Earth Observation (EO) data have become widely available since the launch of the first Landsat satellite in 1972. With the development of modern observation instruments, EO data are now gathered from a range of platforms — satellites, aircraft, drones and ground-based sensors — enabling the continuous monitoring of the state and evolution of Earth. This offers a global view of processes that occur at the surface of our planet, from the atmosphere and oceans to farmland and growing urban areas. Nevertheless, converting such a wealth of data, in the form of remote-sensing imagery and geospatial vector and raster data, into useful information for decision makers is challenging. Strategies and tools are needed that can handle the various data sources, their modalities, and the different spatial and temporal resolutions.

The rise of deep learning and the growth of computational power in the past few decades have been game changers in the processing of EO data, with applications in domains such as Earth system science, urban computing, geospatial semantics and remote sensing. Moreover, deep learning approaches have provided solutions for several downstream EO-related tasks, such as segmentation or object detection in remote-sensing images. In a recent analysis paper1, the positive role of artifical intelligence (AI) tools in remote sensing applications towards the United Nations Sustainable Development Goals was highlighted.

However, task-specific machine learning models are limited by the availability of good quality labelled data and struggle with generalization. Researchers have therefore pivoted away from developing task-specific models towards constructing foundation models that enable knowledge transfer across tasks of different domains through the pretraining–finetuning paradigm. Furthermore, foundation models offer greatly improved performance and could potentially offer a more sustainable approach compared with the development of many task-specific models.

Many geo-specific foundation models have appeared in recent years, as documented in a survey paper2 that covers 58 remote-sensing vision foundation models developed between June 2021 and June 2024. These models demonstrate the importance of innovative pretraining methods that can handle diverse, multi-modal data, and enhance the performance and robustness of models across tasks in remote-sensing applications. In an Article in this issue, Wu et al. developed a new pre-training strategy to combine multi-modal data with semantic information from those datasets. They trained a remote-sensing foundation model from a curated dataset of 27 million images from 3 modalities and 11 satellite platforms. The model presents adaptability to downstream tasks that span 7 domains, with tasks including wildlife detection in Kenya, oil spill segmentation, land surveying and flood monitoring.

More recently, Google released the AlphaEarth Foundations model3, which weaves together trillions of images acquired from observation instruments to map the planet “from local to global scales”. The team explains that AlphaEarth essentially acts as a ‘virtual satellite’, yielding highly general representation across multiple geospatial sources, and has made the generated embeddings openly available at their Google Earth Engine4.

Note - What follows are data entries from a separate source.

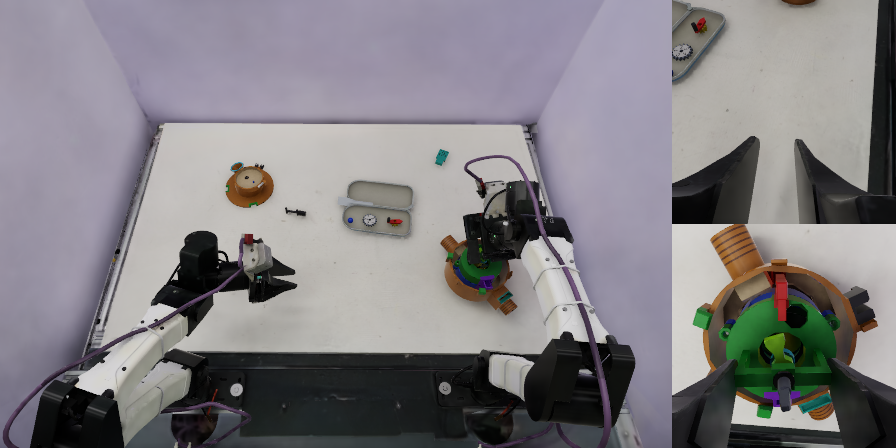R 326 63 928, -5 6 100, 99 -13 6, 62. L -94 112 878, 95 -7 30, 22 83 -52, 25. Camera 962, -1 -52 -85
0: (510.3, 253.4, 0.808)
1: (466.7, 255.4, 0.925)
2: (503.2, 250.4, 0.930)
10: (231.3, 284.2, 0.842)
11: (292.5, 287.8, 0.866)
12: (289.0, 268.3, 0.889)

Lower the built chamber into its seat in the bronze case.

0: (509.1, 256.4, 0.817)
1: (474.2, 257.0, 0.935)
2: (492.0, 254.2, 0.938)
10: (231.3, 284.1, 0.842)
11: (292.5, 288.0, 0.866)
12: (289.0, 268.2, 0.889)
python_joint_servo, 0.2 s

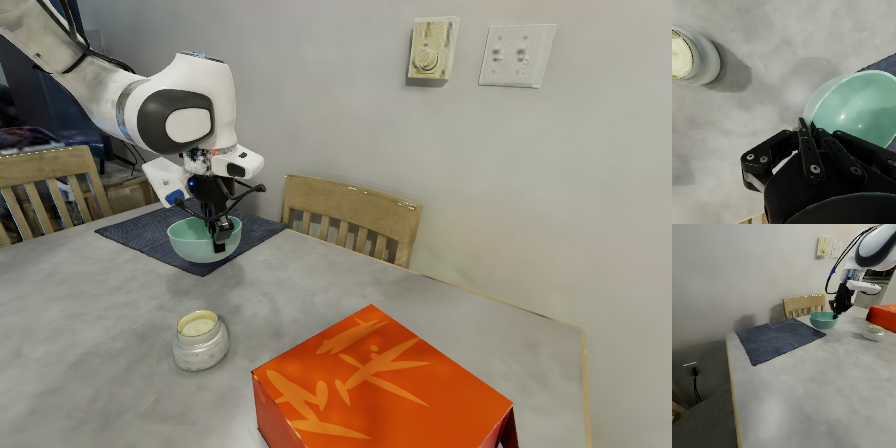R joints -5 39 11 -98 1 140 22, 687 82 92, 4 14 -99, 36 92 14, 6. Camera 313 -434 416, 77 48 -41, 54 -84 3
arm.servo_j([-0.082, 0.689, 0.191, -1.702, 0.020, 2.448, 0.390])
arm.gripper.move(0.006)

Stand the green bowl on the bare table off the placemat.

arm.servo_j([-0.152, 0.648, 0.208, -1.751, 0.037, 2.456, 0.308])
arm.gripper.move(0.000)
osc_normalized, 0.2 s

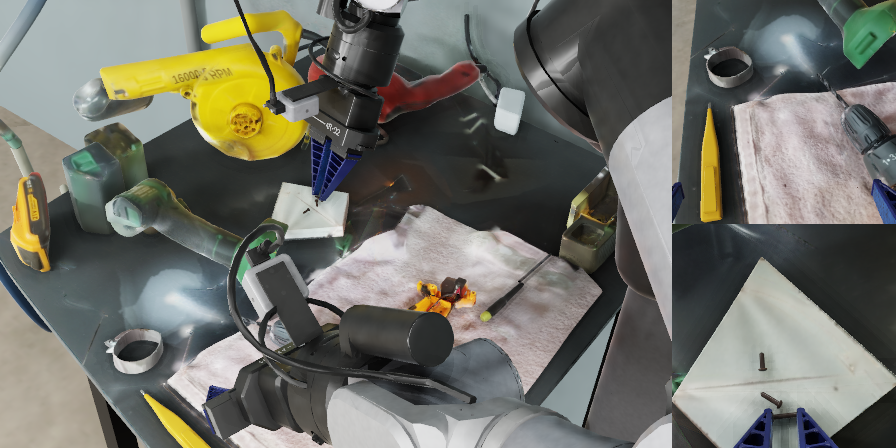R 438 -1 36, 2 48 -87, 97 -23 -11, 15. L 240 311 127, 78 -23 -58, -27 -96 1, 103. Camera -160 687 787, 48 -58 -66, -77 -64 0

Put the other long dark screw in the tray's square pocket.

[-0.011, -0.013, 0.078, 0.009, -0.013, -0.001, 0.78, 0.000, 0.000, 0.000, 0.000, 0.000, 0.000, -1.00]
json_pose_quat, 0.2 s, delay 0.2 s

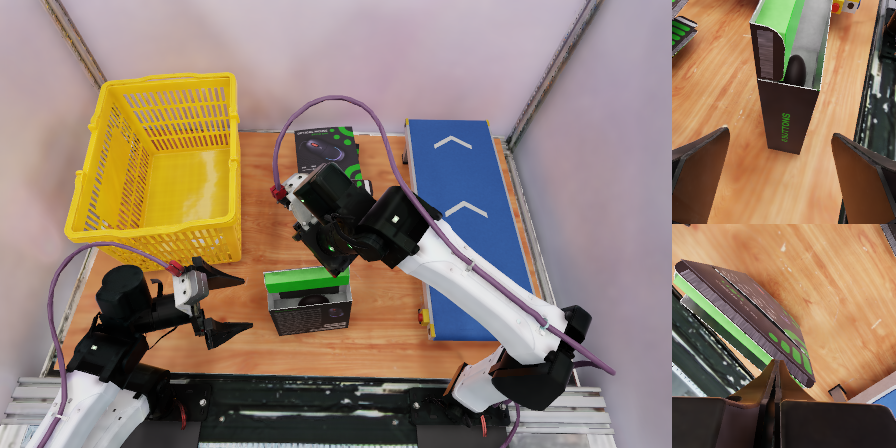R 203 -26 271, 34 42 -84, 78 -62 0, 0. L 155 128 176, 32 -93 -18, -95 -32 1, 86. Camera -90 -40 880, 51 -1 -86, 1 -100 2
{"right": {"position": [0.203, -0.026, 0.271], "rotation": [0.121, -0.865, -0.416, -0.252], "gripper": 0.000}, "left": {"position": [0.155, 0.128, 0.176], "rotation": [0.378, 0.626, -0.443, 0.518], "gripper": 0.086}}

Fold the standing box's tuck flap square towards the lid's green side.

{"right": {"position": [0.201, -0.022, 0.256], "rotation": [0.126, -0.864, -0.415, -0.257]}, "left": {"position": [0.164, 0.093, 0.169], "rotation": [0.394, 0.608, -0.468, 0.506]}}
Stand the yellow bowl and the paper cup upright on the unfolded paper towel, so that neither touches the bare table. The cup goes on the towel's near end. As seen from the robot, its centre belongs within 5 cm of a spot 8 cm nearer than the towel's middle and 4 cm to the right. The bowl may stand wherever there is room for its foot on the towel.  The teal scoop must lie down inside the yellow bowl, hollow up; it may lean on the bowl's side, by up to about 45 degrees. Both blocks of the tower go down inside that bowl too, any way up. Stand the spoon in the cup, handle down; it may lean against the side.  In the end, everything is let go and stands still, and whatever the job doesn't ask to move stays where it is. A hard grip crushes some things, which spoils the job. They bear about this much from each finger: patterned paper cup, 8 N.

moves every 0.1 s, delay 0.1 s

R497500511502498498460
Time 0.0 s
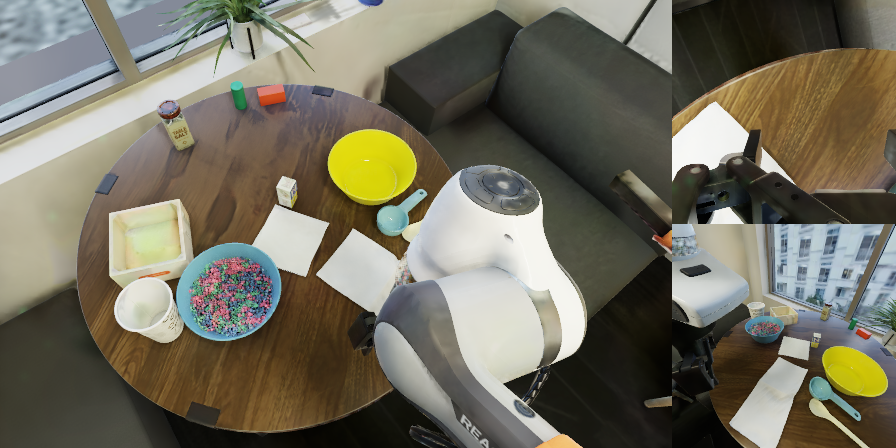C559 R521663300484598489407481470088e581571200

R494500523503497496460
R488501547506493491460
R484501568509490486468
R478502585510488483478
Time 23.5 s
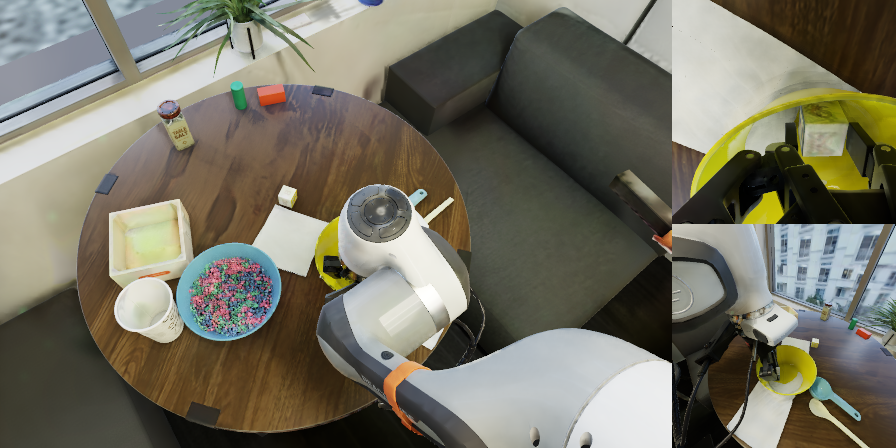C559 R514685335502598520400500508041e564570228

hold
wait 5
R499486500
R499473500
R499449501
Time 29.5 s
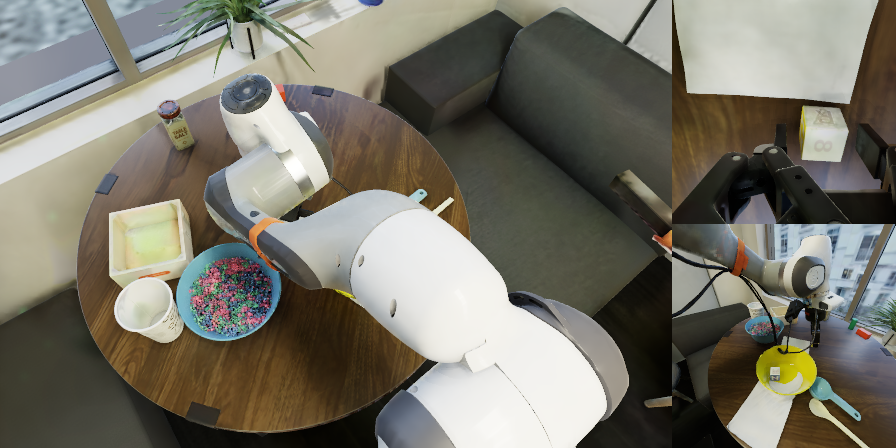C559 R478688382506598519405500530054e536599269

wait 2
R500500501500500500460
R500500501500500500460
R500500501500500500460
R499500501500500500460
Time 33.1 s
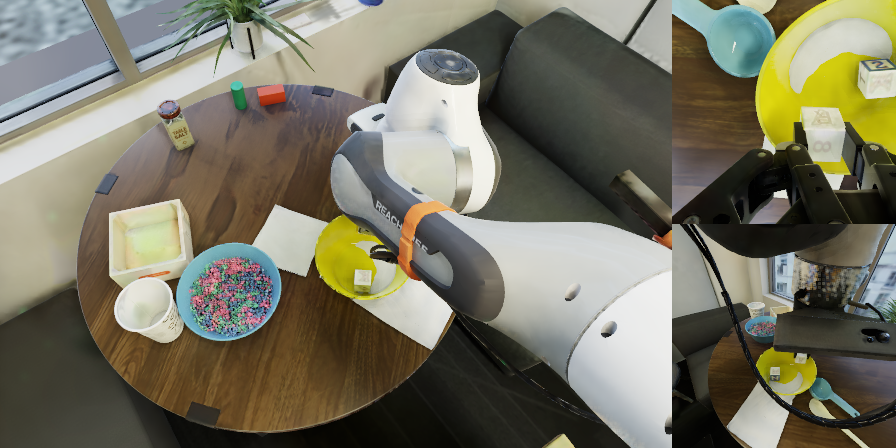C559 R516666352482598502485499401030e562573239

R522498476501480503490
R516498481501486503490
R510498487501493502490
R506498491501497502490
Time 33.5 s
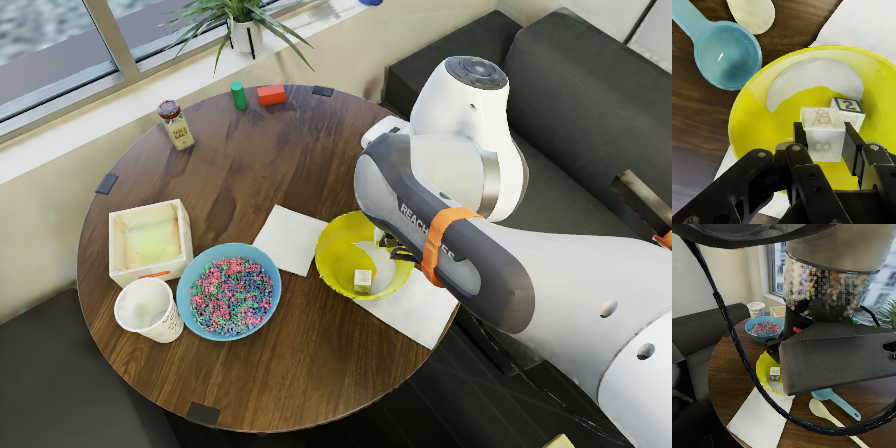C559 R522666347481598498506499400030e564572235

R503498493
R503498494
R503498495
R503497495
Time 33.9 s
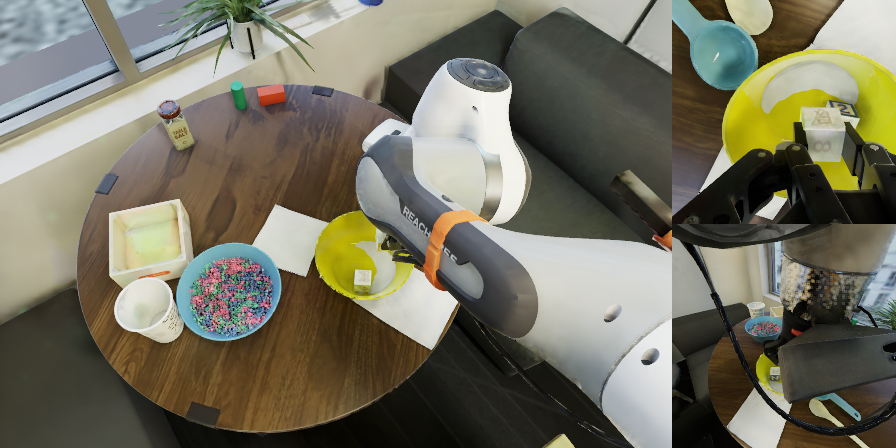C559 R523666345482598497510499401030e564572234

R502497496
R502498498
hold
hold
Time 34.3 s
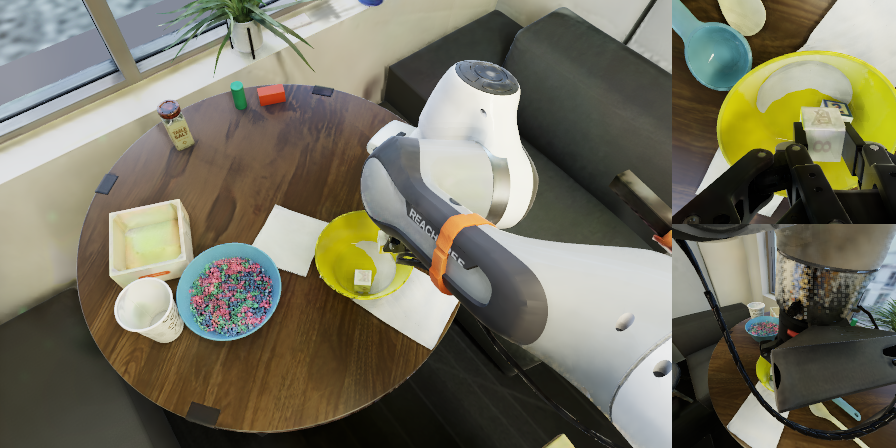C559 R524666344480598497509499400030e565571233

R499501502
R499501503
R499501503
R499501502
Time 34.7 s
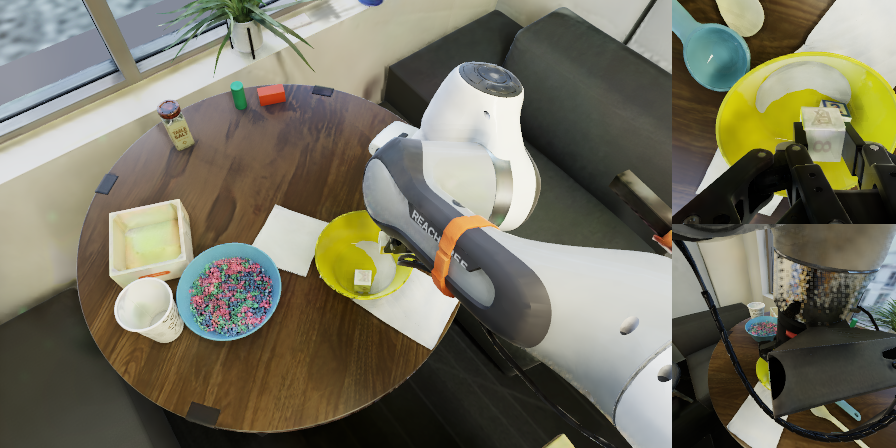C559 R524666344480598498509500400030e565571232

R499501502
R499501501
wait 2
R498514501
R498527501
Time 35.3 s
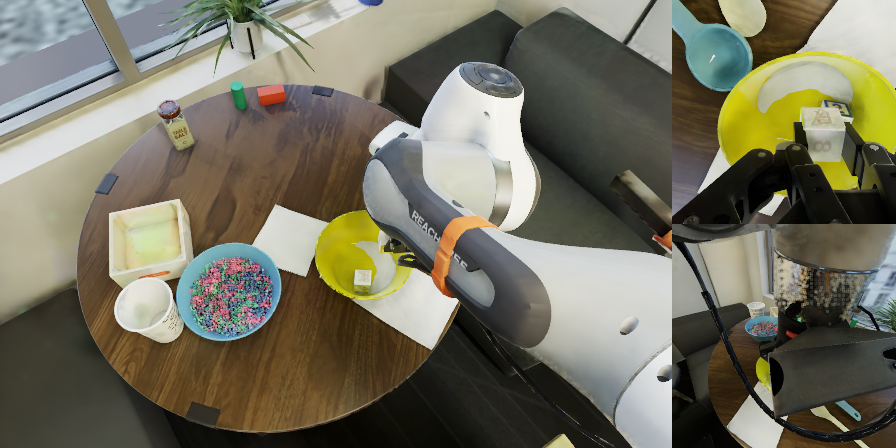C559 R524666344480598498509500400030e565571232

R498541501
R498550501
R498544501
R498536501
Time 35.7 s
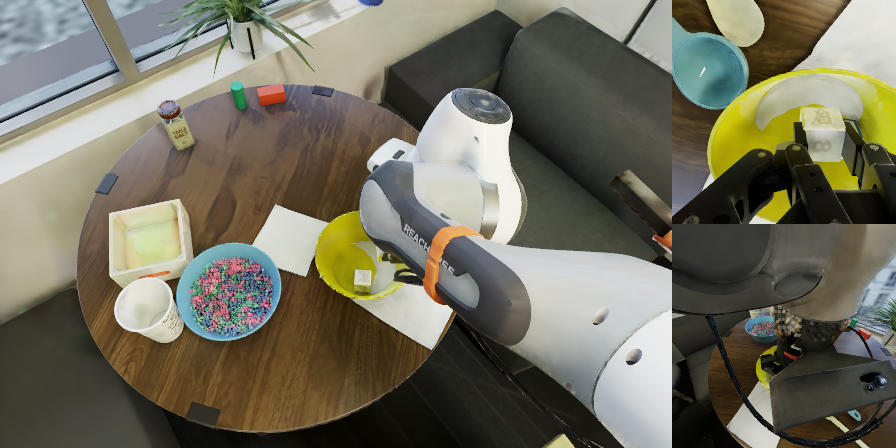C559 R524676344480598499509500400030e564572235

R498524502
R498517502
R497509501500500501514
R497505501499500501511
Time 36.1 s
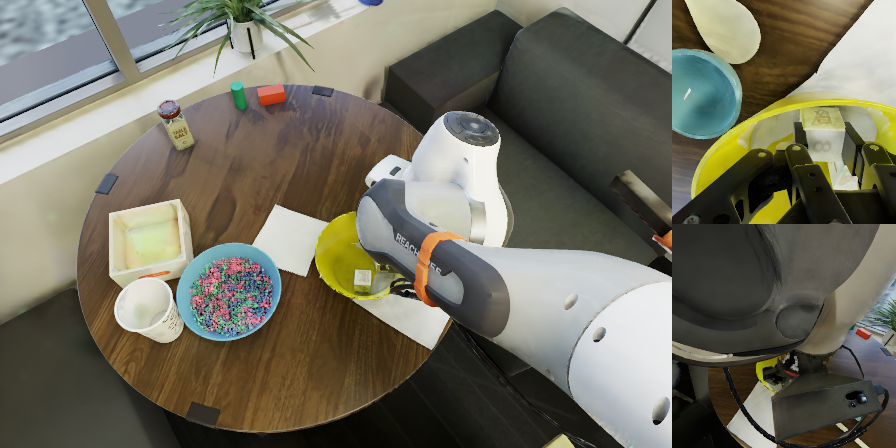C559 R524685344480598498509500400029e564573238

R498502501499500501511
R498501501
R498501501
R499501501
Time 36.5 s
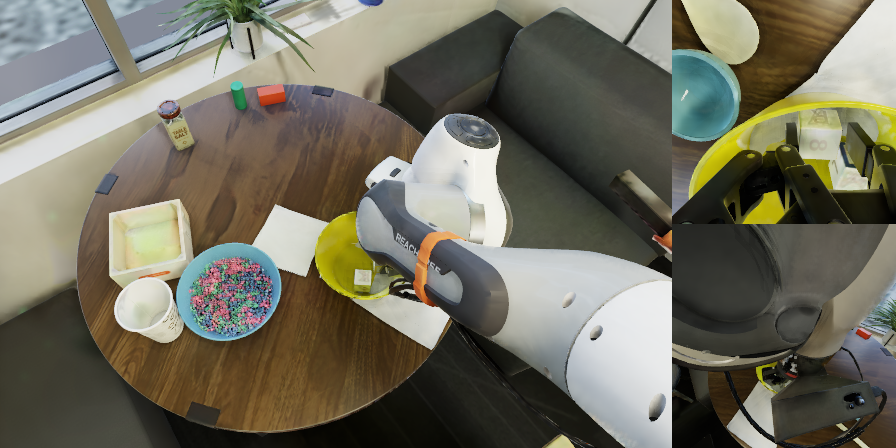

With ongoing observation platform launches, the pace of data collection is accelerating, particularly in the acquisition of high-resolution images. This further unlocks the adaptability and scalability of foundation models. So far, efforts in geospatial AI models have mainly focused on increasing model complexity for improved performance. However, as these models are intended for ecological studies such as climate change prediction, deforestation monitoring and related tasks, attention needs to be paid to the models’ own environmental impact1, including that associated with the storage and processing of large amounts of data in data centres. As highlighted by Lu et al.2, a challenge for the future of geo-specific foundation models as they grow in size and complexity is to be more resource efficient, particularly for deployment in the real-time monitoring of systems or environments with limited computational resources. Developers should also address additional challenges beyond model architecture, such as privacy issues when collecting high-resolution images that contain personal information5.